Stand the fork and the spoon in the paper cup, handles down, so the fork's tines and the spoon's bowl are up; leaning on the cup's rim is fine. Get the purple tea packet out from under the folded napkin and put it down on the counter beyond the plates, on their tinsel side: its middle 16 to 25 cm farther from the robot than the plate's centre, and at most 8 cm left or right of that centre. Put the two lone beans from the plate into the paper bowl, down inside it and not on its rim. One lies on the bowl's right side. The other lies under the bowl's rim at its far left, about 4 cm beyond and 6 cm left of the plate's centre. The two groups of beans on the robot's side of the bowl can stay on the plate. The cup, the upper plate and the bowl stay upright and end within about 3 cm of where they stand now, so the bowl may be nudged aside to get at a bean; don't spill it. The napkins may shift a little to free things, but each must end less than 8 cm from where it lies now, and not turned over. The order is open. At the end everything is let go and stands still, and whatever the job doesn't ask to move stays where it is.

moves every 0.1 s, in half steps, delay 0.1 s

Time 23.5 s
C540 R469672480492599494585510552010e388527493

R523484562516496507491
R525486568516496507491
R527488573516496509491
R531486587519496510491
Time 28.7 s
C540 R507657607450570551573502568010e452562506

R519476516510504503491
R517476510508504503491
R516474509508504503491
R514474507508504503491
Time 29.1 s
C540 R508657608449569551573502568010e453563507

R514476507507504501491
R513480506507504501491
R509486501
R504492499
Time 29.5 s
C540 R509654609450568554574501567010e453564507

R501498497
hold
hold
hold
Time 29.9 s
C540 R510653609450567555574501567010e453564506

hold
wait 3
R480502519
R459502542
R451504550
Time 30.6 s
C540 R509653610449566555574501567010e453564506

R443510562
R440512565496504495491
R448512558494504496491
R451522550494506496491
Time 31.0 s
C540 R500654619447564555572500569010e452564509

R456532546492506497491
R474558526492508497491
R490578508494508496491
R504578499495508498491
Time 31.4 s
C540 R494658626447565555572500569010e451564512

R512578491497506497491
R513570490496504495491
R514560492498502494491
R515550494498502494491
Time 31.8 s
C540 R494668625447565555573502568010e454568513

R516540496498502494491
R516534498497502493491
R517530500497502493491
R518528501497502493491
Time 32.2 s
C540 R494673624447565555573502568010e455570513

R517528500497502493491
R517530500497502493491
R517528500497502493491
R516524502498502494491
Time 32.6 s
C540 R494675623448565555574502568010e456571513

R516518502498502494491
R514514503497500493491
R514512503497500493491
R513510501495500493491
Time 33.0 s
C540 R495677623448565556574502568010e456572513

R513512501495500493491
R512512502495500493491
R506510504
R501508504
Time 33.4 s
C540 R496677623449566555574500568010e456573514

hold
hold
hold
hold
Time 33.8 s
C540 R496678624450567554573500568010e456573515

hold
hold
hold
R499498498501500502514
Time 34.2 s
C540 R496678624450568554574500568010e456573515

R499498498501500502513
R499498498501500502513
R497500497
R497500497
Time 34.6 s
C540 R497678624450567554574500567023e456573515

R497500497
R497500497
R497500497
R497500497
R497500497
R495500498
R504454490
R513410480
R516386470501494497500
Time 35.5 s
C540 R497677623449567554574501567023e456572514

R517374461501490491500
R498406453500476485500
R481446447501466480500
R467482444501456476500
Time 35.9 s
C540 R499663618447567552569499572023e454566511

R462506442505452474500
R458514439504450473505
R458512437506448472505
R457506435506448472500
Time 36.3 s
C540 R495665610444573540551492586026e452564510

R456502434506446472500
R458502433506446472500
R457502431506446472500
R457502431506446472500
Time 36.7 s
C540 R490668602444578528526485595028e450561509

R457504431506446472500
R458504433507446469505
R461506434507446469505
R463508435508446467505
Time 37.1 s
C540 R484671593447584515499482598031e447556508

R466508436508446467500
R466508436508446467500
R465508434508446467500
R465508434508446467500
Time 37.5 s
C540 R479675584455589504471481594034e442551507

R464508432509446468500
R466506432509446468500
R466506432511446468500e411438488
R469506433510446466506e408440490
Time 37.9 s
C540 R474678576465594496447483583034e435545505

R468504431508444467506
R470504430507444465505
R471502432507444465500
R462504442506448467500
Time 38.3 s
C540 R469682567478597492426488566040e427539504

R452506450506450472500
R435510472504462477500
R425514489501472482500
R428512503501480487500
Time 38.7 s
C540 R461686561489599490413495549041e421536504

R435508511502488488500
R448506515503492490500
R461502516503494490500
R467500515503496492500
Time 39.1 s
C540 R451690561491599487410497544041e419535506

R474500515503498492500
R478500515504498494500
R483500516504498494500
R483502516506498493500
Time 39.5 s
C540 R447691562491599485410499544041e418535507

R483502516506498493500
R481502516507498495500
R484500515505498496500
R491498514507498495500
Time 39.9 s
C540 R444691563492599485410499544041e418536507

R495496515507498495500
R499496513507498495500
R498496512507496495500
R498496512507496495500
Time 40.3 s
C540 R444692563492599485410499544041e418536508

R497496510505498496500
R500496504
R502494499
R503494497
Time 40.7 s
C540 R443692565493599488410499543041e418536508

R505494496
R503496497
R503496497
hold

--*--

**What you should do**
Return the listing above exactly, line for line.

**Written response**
Stand the fork and the spoon in the paper cup, handles down, so the fork's tines and the spoon's bowl are up; leaning on the cup's rim is fine. Get the purple tea packet out from under the folded napkin and put it down on the counter beyond the plates, on their tinsel side: its middle 16 to 25 cm farther from the robot than the plate's centre, and at most 8 cm left or right of that centre. Put the two lone beans from the plate into the paper bowl, down inside it and not on its rim. One lies on the bowl's right side. The other lies under the bowl's rim at its far left, about 4 cm beyond and 6 cm left of the plate's centre. The two groups of beans on the robot's side of the bowl can stay on the plate. The cup, the upper plate and the bowl stay upright and end within about 3 cm of where they stand now, so the bowl may be nudged aside to get at a bean; don't spill it. The napkins may shift a little to free things, but each must end less than 8 cm from where it lies now, and not turned over. The order is open. At the end everything is let go and stands still, and whatever the job doesn't ask to move stays where it is.

moves every 0.1 s, in half steps, delay 0.1 s

Time 23.5 s
C540 R469672480492599494585510552010e388527493

R523484562516496507491
R525486568516496507491
R527488573516496509491
R531486587519496510491
Time 28.7 s
C540 R507657607450570551573502568010e452562506

R519476516510504503491
R517476510508504503491
R516474509508504503491
R514474507508504503491
Time 29.1 s
C540 R508657608449569551573502568010e453563507

R514476507507504501491
R513480506507504501491
R509486501
R504492499
Time 29.5 s
C540 R509654609450568554574501567010e453564507

R501498497
hold
hold
hold
Time 29.9 s
C540 R510653609450567555574501567010e453564506

hold
wait 3
R480502519
R459502542
R451504550
Time 30.6 s
C540 R509653610449566555574501567010e453564506

R443510562
R440512565496504495491
R448512558494504496491
R451522550494506496491
Time 31.0 s
C540 R500654619447564555572500569010e452564509

R456532546492506497491
R474558526492508497491
R490578508494508496491
R504578499495508498491
Time 31.4 s
C540 R494658626447565555572500569010e451564512

R512578491497506497491
R513570490496504495491
R514560492498502494491
R515550494498502494491
Time 31.8 s
C540 R494668625447565555573502568010e454568513

R516540496498502494491
R516534498497502493491
R517530500497502493491
R518528501497502493491
Time 32.2 s
C540 R494673624447565555573502568010e455570513

R517528500497502493491
R517530500497502493491
R517528500497502493491
R516524502498502494491
Time 32.6 s
C540 R494675623448565555574502568010e456571513

R516518502498502494491
R514514503497500493491
R514512503497500493491
R513510501495500493491
Time 33.0 s
C540 R495677623448565556574502568010e456572513

R513512501495500493491
R512512502495500493491
R506510504
R501508504
Time 33.4 s
C540 R496677623449566555574500568010e456573514

hold
hold
hold
hold
Time 33.8 s
C540 R496678624450567554573500568010e456573515

hold
hold
hold
R499498498501500502514
Time 34.2 s
C540 R496678624450568554574500568010e456573515

R499498498501500502513
R499498498501500502513
R497500497
R497500497
Time 34.6 s
C540 R497678624450567554574500567023e456573515

R497500497
R497500497
R497500497
R497500497
R497500497
R495500498
R504454490
R513410480
R516386470501494497500
Time 35.5 s
C540 R497677623449567554574501567023e456572514

R517374461501490491500
R498406453500476485500
R481446447501466480500
R467482444501456476500
Time 35.9 s
C540 R499663618447567552569499572023e454566511

R462506442505452474500
R458514439504450473505
R458512437506448472505
R457506435506448472500
Time 36.3 s
C540 R495665610444573540551492586026e452564510

R456502434506446472500
R458502433506446472500
R457502431506446472500
R457502431506446472500
Time 36.7 s
C540 R490668602444578528526485595028e450561509

R457504431506446472500
R458504433507446469505
R461506434507446469505
R463508435508446467505
Time 37.1 s
C540 R484671593447584515499482598031e447556508

R466508436508446467500
R466508436508446467500
R465508434508446467500
R465508434508446467500
Time 37.5 s
C540 R479675584455589504471481594034e442551507

R464508432509446468500
R466506432509446468500
R466506432511446468500e411438488
R469506433510446466506e408440490
Time 37.9 s
C540 R474678576465594496447483583034e435545505

R468504431508444467506
R470504430507444465505
R471502432507444465500
R462504442506448467500
Time 38.3 s
C540 R469682567478597492426488566040e427539504

R452506450506450472500
R435510472504462477500
R425514489501472482500
R428512503501480487500
Time 38.7 s
C540 R461686561489599490413495549041e421536504

R435508511502488488500
R448506515503492490500
R461502516503494490500
R467500515503496492500
Time 39.1 s
C540 R451690561491599487410497544041e419535506

R474500515503498492500
R478500515504498494500
R483500516504498494500
R483502516506498493500
Time 39.5 s
C540 R447691562491599485410499544041e418535507

R483502516506498493500
R481502516507498495500
R484500515505498496500
R491498514507498495500
Time 39.9 s
C540 R444691563492599485410499544041e418536507

R495496515507498495500
R499496513507498495500
R498496512507496495500
R498496512507496495500
Time 40.3 s
C540 R444692563492599485410499544041e418536508

R497496510505498496500
R500496504
R502494499
R503494497
Time 40.7 s
C540 R443692565493599488410499543041e418536508

R505494496
R503496497
R503496497
hold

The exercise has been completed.